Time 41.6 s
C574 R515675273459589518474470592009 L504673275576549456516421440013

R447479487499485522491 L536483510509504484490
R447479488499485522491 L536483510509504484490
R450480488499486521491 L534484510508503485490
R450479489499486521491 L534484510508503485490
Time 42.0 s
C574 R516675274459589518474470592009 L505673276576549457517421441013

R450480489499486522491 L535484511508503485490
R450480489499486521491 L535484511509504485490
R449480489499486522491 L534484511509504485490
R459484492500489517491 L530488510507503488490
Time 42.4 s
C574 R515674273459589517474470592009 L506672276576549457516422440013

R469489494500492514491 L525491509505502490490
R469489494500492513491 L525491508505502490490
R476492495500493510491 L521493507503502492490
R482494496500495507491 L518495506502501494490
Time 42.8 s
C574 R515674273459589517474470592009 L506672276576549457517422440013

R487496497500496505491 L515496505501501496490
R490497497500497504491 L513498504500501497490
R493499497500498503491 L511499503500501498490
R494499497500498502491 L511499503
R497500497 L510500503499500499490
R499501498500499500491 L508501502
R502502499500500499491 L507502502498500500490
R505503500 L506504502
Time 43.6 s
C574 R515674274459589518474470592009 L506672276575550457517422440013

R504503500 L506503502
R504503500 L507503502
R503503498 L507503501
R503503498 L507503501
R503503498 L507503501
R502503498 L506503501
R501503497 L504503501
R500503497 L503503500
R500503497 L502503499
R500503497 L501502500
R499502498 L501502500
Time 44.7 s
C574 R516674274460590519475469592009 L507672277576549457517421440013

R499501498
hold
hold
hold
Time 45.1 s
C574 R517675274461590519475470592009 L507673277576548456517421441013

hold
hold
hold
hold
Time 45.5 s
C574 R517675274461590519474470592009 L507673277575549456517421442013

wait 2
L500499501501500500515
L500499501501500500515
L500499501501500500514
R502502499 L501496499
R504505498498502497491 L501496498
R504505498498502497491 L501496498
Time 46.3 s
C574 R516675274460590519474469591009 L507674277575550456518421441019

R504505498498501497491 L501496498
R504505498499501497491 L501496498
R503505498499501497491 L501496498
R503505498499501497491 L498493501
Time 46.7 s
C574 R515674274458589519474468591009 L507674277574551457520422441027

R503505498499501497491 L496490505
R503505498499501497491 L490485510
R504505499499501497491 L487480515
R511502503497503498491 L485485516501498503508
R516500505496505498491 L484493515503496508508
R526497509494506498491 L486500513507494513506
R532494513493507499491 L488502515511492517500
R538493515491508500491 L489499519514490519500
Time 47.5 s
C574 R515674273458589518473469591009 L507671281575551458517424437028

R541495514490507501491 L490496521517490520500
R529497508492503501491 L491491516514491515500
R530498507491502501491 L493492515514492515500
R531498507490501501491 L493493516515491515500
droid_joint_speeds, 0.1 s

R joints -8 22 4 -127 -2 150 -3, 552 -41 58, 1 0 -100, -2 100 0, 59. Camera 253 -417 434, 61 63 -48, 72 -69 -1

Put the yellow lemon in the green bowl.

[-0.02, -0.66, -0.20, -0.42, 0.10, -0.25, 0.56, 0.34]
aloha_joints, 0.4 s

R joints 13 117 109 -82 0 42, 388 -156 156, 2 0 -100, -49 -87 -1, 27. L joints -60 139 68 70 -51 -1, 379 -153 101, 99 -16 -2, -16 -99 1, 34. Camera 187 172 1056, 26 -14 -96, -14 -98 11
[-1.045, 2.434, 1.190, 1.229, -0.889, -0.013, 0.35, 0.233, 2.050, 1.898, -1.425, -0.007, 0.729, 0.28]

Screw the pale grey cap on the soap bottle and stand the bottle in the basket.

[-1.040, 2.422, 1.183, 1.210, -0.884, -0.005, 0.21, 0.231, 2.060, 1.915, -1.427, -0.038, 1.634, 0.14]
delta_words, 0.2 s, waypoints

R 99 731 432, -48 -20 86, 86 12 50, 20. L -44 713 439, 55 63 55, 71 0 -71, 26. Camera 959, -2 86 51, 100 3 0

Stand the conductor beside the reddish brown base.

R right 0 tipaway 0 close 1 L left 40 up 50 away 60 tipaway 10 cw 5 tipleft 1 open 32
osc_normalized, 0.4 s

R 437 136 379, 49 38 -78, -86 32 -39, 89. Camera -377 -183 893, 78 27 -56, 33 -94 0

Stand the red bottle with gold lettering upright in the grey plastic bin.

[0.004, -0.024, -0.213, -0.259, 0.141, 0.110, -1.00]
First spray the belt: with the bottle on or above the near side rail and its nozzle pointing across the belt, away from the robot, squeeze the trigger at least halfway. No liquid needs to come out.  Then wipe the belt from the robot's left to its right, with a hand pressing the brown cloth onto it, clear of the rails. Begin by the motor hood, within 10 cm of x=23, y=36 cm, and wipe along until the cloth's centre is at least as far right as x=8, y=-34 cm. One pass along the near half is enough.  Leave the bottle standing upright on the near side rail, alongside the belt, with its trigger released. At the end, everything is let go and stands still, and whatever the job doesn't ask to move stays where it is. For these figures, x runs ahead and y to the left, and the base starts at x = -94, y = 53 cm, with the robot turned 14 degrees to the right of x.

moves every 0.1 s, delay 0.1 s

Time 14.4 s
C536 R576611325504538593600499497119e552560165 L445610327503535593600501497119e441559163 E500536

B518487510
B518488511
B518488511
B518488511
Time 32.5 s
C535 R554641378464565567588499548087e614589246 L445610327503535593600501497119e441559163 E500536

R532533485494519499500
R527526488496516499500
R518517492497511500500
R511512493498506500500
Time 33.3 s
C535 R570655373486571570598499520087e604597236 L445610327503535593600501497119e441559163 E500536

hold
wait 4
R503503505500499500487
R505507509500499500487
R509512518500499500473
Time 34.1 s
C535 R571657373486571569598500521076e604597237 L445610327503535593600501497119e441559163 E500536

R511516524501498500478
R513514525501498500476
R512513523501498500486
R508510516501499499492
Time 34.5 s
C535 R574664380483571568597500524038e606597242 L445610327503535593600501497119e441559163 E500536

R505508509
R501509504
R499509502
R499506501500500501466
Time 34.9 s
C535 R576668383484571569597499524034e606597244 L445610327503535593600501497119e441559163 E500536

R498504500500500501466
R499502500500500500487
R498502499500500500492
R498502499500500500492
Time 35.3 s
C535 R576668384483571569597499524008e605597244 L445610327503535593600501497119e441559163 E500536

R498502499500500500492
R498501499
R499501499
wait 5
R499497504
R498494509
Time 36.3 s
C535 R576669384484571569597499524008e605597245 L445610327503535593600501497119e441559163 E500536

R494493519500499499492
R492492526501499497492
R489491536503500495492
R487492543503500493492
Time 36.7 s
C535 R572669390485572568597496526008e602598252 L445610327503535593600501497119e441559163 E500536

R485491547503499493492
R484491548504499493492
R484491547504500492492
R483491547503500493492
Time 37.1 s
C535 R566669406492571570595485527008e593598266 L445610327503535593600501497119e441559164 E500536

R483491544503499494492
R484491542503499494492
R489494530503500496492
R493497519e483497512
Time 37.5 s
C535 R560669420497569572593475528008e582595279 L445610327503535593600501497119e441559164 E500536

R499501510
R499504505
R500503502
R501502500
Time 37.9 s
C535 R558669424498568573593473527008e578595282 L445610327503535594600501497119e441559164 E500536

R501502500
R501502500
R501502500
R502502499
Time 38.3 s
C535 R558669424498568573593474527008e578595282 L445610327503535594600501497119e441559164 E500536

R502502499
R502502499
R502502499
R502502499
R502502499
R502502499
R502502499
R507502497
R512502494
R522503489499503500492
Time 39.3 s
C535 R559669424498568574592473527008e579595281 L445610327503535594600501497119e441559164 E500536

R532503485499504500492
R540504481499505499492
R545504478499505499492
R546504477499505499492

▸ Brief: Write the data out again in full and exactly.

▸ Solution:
Time 41.6 s
C574 R515675273459589518474470592009 L504673275576549456516421440013

R447479487499485522491 L536483510509504484490
R447479488499485522491 L536483510509504484490
R450480488499486521491 L534484510508503485490
R450479489499486521491 L534484510508503485490
Time 42.0 s
C574 R516675274459589518474470592009 L505673276576549457517421441013

R450480489499486522491 L535484511508503485490
R450480489499486521491 L535484511509504485490
R449480489499486522491 L534484511509504485490
R459484492500489517491 L530488510507503488490
Time 42.4 s
C574 R515674273459589517474470592009 L506672276576549457516422440013

R469489494500492514491 L525491509505502490490
R469489494500492513491 L525491508505502490490
R476492495500493510491 L521493507503502492490
R482494496500495507491 L518495506502501494490
Time 42.8 s
C574 R515674273459589517474470592009 L506672276576549457517422440013

R487496497500496505491 L515496505501501496490
R490497497500497504491 L513498504500501497490
R493499497500498503491 L511499503500501498490
R494499497500498502491 L511499503
R497500497 L510500503499500499490
R499501498500499500491 L508501502
R502502499500500499491 L507502502498500500490
R505503500 L506504502
Time 43.6 s
C574 R515674274459589518474470592009 L506672276575550457517422440013

R504503500 L506503502
R504503500 L507503502
R503503498 L507503501
R503503498 L507503501
R503503498 L507503501
R502503498 L506503501
R501503497 L504503501
R500503497 L503503500
R500503497 L502503499
R500503497 L501502500
R499502498 L501502500
Time 44.7 s
C574 R516674274460590519475469592009 L507672277576549457517421440013

R499501498
hold
hold
hold
Time 45.1 s
C574 R517675274461590519475470592009 L507673277576548456517421441013

hold
hold
hold
hold
Time 45.5 s
C574 R517675274461590519474470592009 L507673277575549456517421442013

wait 2
L500499501501500500515
L500499501501500500515
L500499501501500500514
R502502499 L501496499
R504505498498502497491 L501496498
R504505498498502497491 L501496498
Time 46.3 s
C574 R516675274460590519474469591009 L507674277575550456518421441019

R504505498498501497491 L501496498
R504505498499501497491 L501496498
R503505498499501497491 L501496498
R503505498499501497491 L498493501
Time 46.7 s
C574 R515674274458589519474468591009 L507674277574551457520422441027

R503505498499501497491 L496490505
R503505498499501497491 L490485510
R504505499499501497491 L487480515
R511502503497503498491 L485485516501498503508
R516500505496505498491 L484493515503496508508
R526497509494506498491 L486500513507494513506
R532494513493507499491 L488502515511492517500
R538493515491508500491 L489499519514490519500
Time 47.5 s
C574 R515674273458589518473469591009 L507671281575551458517424437028

R541495514490507501491 L490496521517490520500
R529497508492503501491 L491491516514491515500
R530498507491502501491 L493492515514492515500
R531498507490501501491 L493493516515491515500
droid_joint_speeds, 0.1 s

R joints -8 22 4 -127 -2 150 -3, 552 -41 58, 1 0 -100, -2 100 0, 59. Camera 253 -417 434, 61 63 -48, 72 -69 -1

Put the yellow lemon in the green bowl.

[-0.02, -0.66, -0.20, -0.42, 0.10, -0.25, 0.56, 0.34]
aloha_joints, 0.4 s

R joints 13 117 109 -82 0 42, 388 -156 156, 2 0 -100, -49 -87 -1, 27. L joints -60 139 68 70 -51 -1, 379 -153 101, 99 -16 -2, -16 -99 1, 34. Camera 187 172 1056, 26 -14 -96, -14 -98 11
[-1.045, 2.434, 1.190, 1.229, -0.889, -0.013, 0.35, 0.233, 2.050, 1.898, -1.425, -0.007, 0.729, 0.28]

Screw the pale grey cap on the soap bottle and stand the bottle in the basket.

[-1.040, 2.422, 1.183, 1.210, -0.884, -0.005, 0.21, 0.231, 2.060, 1.915, -1.427, -0.038, 1.634, 0.14]
delta_words, 0.2 s, waypoints

R 99 731 432, -48 -20 86, 86 12 50, 20. L -44 713 439, 55 63 55, 71 0 -71, 26. Camera 959, -2 86 51, 100 3 0

Stand the conductor beside the reddish brown base.

R right 0 tipaway 0 close 1 L left 40 up 50 away 60 tipaway 10 cw 5 tipleft 1 open 32
osc_normalized, 0.4 s

R 437 136 379, 49 38 -78, -86 32 -39, 89. Camera -377 -183 893, 78 27 -56, 33 -94 0

Stand the red bottle with gold lettering upright in the grey plastic bin.

[0.004, -0.024, -0.213, -0.259, 0.141, 0.110, -1.00]
First spray the belt: with the bottle on or above the near side rail and its nozzle pointing across the belt, away from the robot, squeeze the trigger at least halfway. No liquid needs to come out.  Then wipe the belt from the robot's left to its right, with a hand pressing the brown cloth onto it, clear of the rails. Begin by the motor hood, within 10 cm of x=23, y=36 cm, and wipe along until the cloth's centre is at least as far right as x=8, y=-34 cm. One pass along the near half is enough.  Leave the bottle standing upright on the near side rail, alongside the belt, with its trigger released. At the end, everything is let go and stands still, and whatever the job doesn't ask to move stays where it is. For these figures, x runs ahead and y to the left, and the base starts at x = -94, y = 53 cm, with the robot turned 14 degrees to the right of x.

moves every 0.1 s, delay 0.1 s

Time 14.4 s
C536 R576611325504538593600499497119e552560165 L445610327503535593600501497119e441559163 E500536

B518487510
B518488511
B518488511
B518488511
Time 32.5 s
C535 R554641378464565567588499548087e614589246 L445610327503535593600501497119e441559163 E500536

R532533485494519499500
R527526488496516499500
R518517492497511500500
R511512493498506500500
Time 33.3 s
C535 R570655373486571570598499520087e604597236 L445610327503535593600501497119e441559163 E500536

hold
wait 4
R503503505500499500487
R505507509500499500487
R509512518500499500473
Time 34.1 s
C535 R571657373486571569598500521076e604597237 L445610327503535593600501497119e441559163 E500536

R511516524501498500478
R513514525501498500476
R512513523501498500486
R508510516501499499492
Time 34.5 s
C535 R574664380483571568597500524038e606597242 L445610327503535593600501497119e441559163 E500536

R505508509
R501509504
R499509502
R499506501500500501466
Time 34.9 s
C535 R576668383484571569597499524034e606597244 L445610327503535593600501497119e441559163 E500536

R498504500500500501466
R499502500500500500487
R498502499500500500492
R498502499500500500492
Time 35.3 s
C535 R576668384483571569597499524008e605597244 L445610327503535593600501497119e441559163 E500536

R498502499500500500492
R498501499
R499501499
wait 5
R499497504
R498494509
Time 36.3 s
C535 R576669384484571569597499524008e605597245 L445610327503535593600501497119e441559163 E500536

R494493519500499499492
R492492526501499497492
R489491536503500495492
R487492543503500493492
Time 36.7 s
C535 R572669390485572568597496526008e602598252 L445610327503535593600501497119e441559163 E500536

R485491547503499493492
R484491548504499493492
R484491547504500492492
R483491547503500493492
Time 37.1 s
C535 R566669406492571570595485527008e593598266 L445610327503535593600501497119e441559164 E500536

R483491544503499494492
R484491542503499494492
R489494530503500496492
R493497519e483497512
Time 37.5 s
C535 R560669420497569572593475528008e582595279 L445610327503535593600501497119e441559164 E500536

R499501510
R499504505
R500503502
R501502500
Time 37.9 s
C535 R558669424498568573593473527008e578595282 L445610327503535594600501497119e441559164 E500536

R501502500
R501502500
R501502500
R502502499
Time 38.3 s
C535 R558669424498568573593474527008e578595282 L445610327503535594600501497119e441559164 E500536

R502502499
R502502499
R502502499
R502502499
R502502499
R502502499
R502502499
R507502497
R512502494
R522503489499503500492
Time 39.3 s
C535 R559669424498568574592473527008e579595281 L445610327503535594600501497119e441559164 E500536

R532503485499504500492
R540504481499505499492
R545504478499505499492
R546504477499505499492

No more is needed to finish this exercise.